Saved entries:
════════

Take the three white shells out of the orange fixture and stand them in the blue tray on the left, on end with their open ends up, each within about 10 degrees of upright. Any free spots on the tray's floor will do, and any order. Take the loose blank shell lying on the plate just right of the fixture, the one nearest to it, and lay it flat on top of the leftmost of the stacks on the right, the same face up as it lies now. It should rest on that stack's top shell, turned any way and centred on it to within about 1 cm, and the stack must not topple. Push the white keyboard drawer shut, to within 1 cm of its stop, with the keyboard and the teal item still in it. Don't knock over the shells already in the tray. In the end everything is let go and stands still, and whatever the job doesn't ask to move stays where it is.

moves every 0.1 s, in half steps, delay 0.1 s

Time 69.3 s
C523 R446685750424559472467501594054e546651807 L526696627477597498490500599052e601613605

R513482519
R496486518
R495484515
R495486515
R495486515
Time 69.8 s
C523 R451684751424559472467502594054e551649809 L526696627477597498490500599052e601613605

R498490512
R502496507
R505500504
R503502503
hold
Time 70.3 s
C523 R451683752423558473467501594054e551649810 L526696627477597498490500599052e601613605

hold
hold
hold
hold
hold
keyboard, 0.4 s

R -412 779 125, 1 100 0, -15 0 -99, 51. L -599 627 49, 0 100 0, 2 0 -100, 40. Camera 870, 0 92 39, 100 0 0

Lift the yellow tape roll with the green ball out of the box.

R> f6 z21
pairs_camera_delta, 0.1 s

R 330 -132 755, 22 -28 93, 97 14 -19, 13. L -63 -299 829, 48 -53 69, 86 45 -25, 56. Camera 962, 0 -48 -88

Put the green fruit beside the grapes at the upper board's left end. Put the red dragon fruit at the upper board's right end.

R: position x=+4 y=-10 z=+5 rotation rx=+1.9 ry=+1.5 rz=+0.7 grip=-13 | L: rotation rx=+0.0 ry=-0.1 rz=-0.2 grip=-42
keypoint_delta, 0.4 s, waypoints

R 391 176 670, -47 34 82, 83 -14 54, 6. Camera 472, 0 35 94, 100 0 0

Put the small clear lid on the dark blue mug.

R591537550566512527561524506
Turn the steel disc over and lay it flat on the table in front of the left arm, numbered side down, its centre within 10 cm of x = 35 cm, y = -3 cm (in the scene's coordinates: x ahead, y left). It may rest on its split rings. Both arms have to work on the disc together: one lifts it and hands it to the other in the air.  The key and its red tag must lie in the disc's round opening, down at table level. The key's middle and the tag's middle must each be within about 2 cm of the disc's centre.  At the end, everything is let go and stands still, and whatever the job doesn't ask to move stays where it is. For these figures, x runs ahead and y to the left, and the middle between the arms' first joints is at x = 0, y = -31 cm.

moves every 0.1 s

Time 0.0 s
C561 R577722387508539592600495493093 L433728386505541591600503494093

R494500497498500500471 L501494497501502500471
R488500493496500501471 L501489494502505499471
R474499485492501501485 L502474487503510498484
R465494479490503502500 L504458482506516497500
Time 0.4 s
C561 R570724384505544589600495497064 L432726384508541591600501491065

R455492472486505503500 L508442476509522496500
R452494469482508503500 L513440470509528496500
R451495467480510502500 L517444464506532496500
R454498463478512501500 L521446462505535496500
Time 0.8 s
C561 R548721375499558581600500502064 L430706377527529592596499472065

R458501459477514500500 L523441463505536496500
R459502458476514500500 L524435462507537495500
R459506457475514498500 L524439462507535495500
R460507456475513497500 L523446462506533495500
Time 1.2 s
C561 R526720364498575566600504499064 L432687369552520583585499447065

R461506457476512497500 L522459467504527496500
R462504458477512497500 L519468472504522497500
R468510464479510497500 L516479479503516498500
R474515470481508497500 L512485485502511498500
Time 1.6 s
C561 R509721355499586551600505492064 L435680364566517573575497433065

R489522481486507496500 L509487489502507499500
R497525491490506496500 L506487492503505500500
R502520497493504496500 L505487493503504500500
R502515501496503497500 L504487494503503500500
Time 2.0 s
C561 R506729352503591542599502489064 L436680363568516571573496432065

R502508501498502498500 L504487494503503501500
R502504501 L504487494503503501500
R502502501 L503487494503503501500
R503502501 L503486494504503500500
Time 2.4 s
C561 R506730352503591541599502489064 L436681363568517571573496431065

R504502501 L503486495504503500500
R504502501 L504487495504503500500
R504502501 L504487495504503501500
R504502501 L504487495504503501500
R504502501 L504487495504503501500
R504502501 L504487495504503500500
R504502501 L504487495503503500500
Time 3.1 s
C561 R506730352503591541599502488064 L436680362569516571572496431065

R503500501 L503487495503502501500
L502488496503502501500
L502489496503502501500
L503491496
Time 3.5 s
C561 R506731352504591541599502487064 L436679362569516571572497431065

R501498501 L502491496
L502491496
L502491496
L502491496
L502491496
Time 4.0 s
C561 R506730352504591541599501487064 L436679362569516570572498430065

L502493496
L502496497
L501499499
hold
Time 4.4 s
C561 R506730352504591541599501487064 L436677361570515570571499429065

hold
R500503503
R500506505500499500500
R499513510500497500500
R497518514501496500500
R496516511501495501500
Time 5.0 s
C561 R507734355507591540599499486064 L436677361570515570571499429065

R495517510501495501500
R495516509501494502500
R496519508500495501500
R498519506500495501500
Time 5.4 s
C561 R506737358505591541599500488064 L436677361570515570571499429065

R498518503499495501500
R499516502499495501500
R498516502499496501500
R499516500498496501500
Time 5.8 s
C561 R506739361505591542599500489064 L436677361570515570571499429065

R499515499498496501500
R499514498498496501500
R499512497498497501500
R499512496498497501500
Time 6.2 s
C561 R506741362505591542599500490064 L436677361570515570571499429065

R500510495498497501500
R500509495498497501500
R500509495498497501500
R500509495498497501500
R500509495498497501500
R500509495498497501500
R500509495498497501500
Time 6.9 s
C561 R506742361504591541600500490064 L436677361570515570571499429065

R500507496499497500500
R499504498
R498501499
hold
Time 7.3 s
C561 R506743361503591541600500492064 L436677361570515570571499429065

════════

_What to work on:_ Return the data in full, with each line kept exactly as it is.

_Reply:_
Take the three white shells out of the orange fixture and stand them in the blue tray on the left, on end with their open ends up, each within about 10 degrees of upright. Any free spots on the tray's floor will do, and any order. Take the loose blank shell lying on the plate just right of the fixture, the one nearest to it, and lay it flat on top of the leftmost of the stacks on the right, the same face up as it lies now. It should rest on that stack's top shell, turned any way and centred on it to within about 1 cm, and the stack must not topple. Push the white keyboard drawer shut, to within 1 cm of its stop, with the keyboard and the teal item still in it. Don't knock over the shells already in the tray. In the end everything is let go and stands still, and whatever the job doesn't ask to move stays where it is.

moves every 0.1 s, in half steps, delay 0.1 s

Time 69.3 s
C523 R446685750424559472467501594054e546651807 L526696627477597498490500599052e601613605

R513482519
R496486518
R495484515
R495486515
R495486515
Time 69.8 s
C523 R451684751424559472467502594054e551649809 L526696627477597498490500599052e601613605

R498490512
R502496507
R505500504
R503502503
hold
Time 70.3 s
C523 R451683752423558473467501594054e551649810 L526696627477597498490500599052e601613605

hold
hold
hold
hold
hold
keyboard, 0.4 s

R -412 779 125, 1 100 0, -15 0 -99, 51. L -599 627 49, 0 100 0, 2 0 -100, 40. Camera 870, 0 92 39, 100 0 0

Lift the yellow tape roll with the green ball out of the box.

R> f6 z21
pairs_camera_delta, 0.1 s

R 330 -132 755, 22 -28 93, 97 14 -19, 13. L -63 -299 829, 48 -53 69, 86 45 -25, 56. Camera 962, 0 -48 -88

Put the green fruit beside the grapes at the upper board's left end. Put the red dragon fruit at the upper board's right end.

R: position x=+4 y=-10 z=+5 rotation rx=+1.9 ry=+1.5 rz=+0.7 grip=-13 | L: rotation rx=+0.0 ry=-0.1 rz=-0.2 grip=-42
keypoint_delta, 0.4 s, waypoints

R 391 176 670, -47 34 82, 83 -14 54, 6. Camera 472, 0 35 94, 100 0 0

Put the small clear lid on the dark blue mug.

R591537550566512527561524506
Turn the steel disc over and lay it flat on the table in front of the left arm, numbered side down, its centre within 10 cm of x = 35 cm, y = -3 cm (in the scene's coordinates: x ahead, y left). It may rest on its split rings. Both arms have to work on the disc together: one lifts it and hands it to the other in the air.  The key and its red tag must lie in the disc's round opening, down at table level. The key's middle and the tag's middle must each be within about 2 cm of the disc's centre.  At the end, everything is let go and stands still, and whatever the job doesn't ask to move stays where it is. For these figures, x runs ahead and y to the left, and the middle between the arms' first joints is at x = 0, y = -31 cm.

moves every 0.1 s

Time 0.0 s
C561 R577722387508539592600495493093 L433728386505541591600503494093

R494500497498500500471 L501494497501502500471
R488500493496500501471 L501489494502505499471
R474499485492501501485 L502474487503510498484
R465494479490503502500 L504458482506516497500
Time 0.4 s
C561 R570724384505544589600495497064 L432726384508541591600501491065

R455492472486505503500 L508442476509522496500
R452494469482508503500 L513440470509528496500
R451495467480510502500 L517444464506532496500
R454498463478512501500 L521446462505535496500
Time 0.8 s
C561 R548721375499558581600500502064 L430706377527529592596499472065

R458501459477514500500 L523441463505536496500
R459502458476514500500 L524435462507537495500
R459506457475514498500 L524439462507535495500
R460507456475513497500 L523446462506533495500
Time 1.2 s
C561 R526720364498575566600504499064 L432687369552520583585499447065

R461506457476512497500 L522459467504527496500
R462504458477512497500 L519468472504522497500
R468510464479510497500 L516479479503516498500
R474515470481508497500 L512485485502511498500
Time 1.6 s
C561 R509721355499586551600505492064 L435680364566517573575497433065

R489522481486507496500 L509487489502507499500
R497525491490506496500 L506487492503505500500
R502520497493504496500 L505487493503504500500
R502515501496503497500 L504487494503503500500
Time 2.0 s
C561 R506729352503591542599502489064 L436680363568516571573496432065

R502508501498502498500 L504487494503503501500
R502504501 L504487494503503501500
R502502501 L503487494503503501500
R503502501 L503486494504503500500
Time 2.4 s
C561 R506730352503591541599502489064 L436681363568517571573496431065

R504502501 L503486495504503500500
R504502501 L504487495504503500500
R504502501 L504487495504503501500
R504502501 L504487495504503501500
R504502501 L504487495504503501500
R504502501 L504487495504503500500
R504502501 L504487495503503500500
Time 3.1 s
C561 R506730352503591541599502488064 L436680362569516571572496431065

R503500501 L503487495503502501500
L502488496503502501500
L502489496503502501500
L503491496
Time 3.5 s
C561 R506731352504591541599502487064 L436679362569516571572497431065

R501498501 L502491496
L502491496
L502491496
L502491496
L502491496
Time 4.0 s
C561 R506730352504591541599501487064 L436679362569516570572498430065

L502493496
L502496497
L501499499
hold
Time 4.4 s
C561 R506730352504591541599501487064 L436677361570515570571499429065

hold
R500503503
R500506505500499500500
R499513510500497500500
R497518514501496500500
R496516511501495501500
Time 5.0 s
C561 R507734355507591540599499486064 L436677361570515570571499429065

R495517510501495501500
R495516509501494502500
R496519508500495501500
R498519506500495501500
Time 5.4 s
C561 R506737358505591541599500488064 L436677361570515570571499429065

R498518503499495501500
R499516502499495501500
R498516502499496501500
R499516500498496501500
Time 5.8 s
C561 R506739361505591542599500489064 L436677361570515570571499429065

R499515499498496501500
R499514498498496501500
R499512497498497501500
R499512496498497501500
Time 6.2 s
C561 R506741362505591542599500490064 L436677361570515570571499429065

R500510495498497501500
R500509495498497501500
R500509495498497501500
R500509495498497501500
R500509495498497501500
R500509495498497501500
R500509495498497501500
Time 6.9 s
C561 R506742361504591541600500490064 L436677361570515570571499429065

R500507496499497500500
R499504498
R498501499
hold
Time 7.3 s
C561 R506743361503591541600500492064 L436677361570515570571499429065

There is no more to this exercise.